Appearance
What this is
For a producer engine, "trust" means provenance and reliability: every canonical record can be traced to its source and step, re-runs don't corrupt prior work, and the cost of extraction is controlled.
Provenance
Canonical outputs carry lineage — which source asset produced them, through which extraction step, under which contract. Variable-relationship models in book_level_sweep.json retain provenance so downstream consumers (Principia) inherit a defensible chain, not a bare assertion.
Idempotency
The pipeline is idempotent: a completed unit is skipped, not recomputed (resume guards, oversized sub-split handling). Re-running a partially-failed batch resumes rather than duplicating — the basis for reliable scale.
The clean store
Each book has one current, clean store: book_level/book_level_sweep.json. The legacy summary.json is dead — reading it is a known failure mode. The ledger (_sweep_ledger.csv) reports coverage so "done" is verifiable, not assumed.

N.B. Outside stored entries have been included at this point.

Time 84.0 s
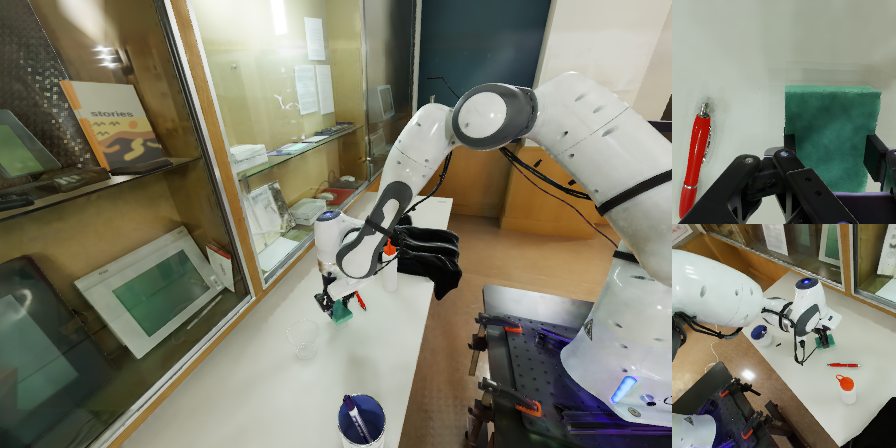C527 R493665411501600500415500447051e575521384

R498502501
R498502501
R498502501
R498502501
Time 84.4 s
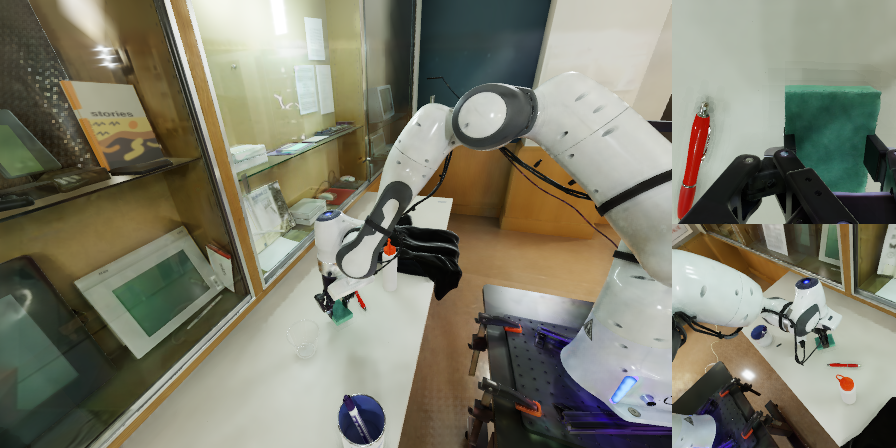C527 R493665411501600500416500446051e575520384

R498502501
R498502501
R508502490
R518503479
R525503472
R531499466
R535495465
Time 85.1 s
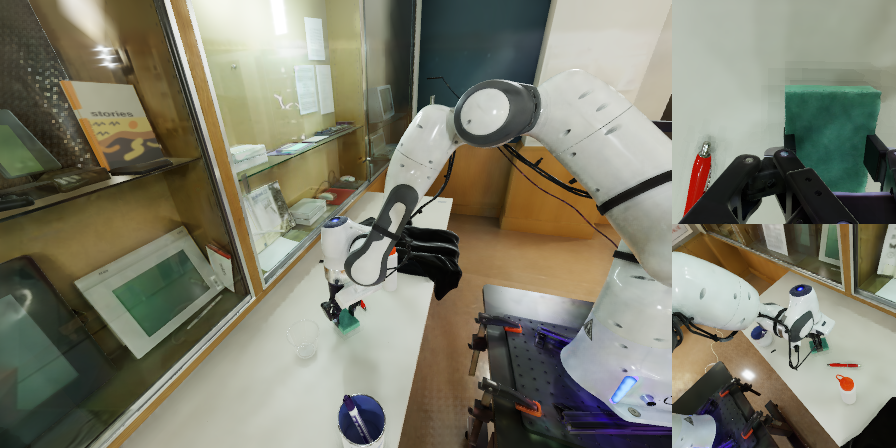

Controlled cost & honest status
The moat is thousands of multi-step extractions run reliably at controlled cost. Operating discipline is part of the guarantee: prove one unit end-to-end (with real result + cost) before the batch, and verify outputs changed on disk — a book that "finishes" in 38s did not run. Honest status over hopeful framing.
Asset integrity
The asset registry is verifiable: npm run registry:verify confirms every declared asset exists; registry:verify:fix prunes missing ones. Files resolve through the registry, not hand-built paths, so lineage stays intact.
Honest scope
CanonicAI produces canonical data with provenance; it does not adjudicate downstream truth. Consumers (Principia) own evidence curation. In-scope vs. spun-out producers: docs/CANONICAI-SCOPE.md.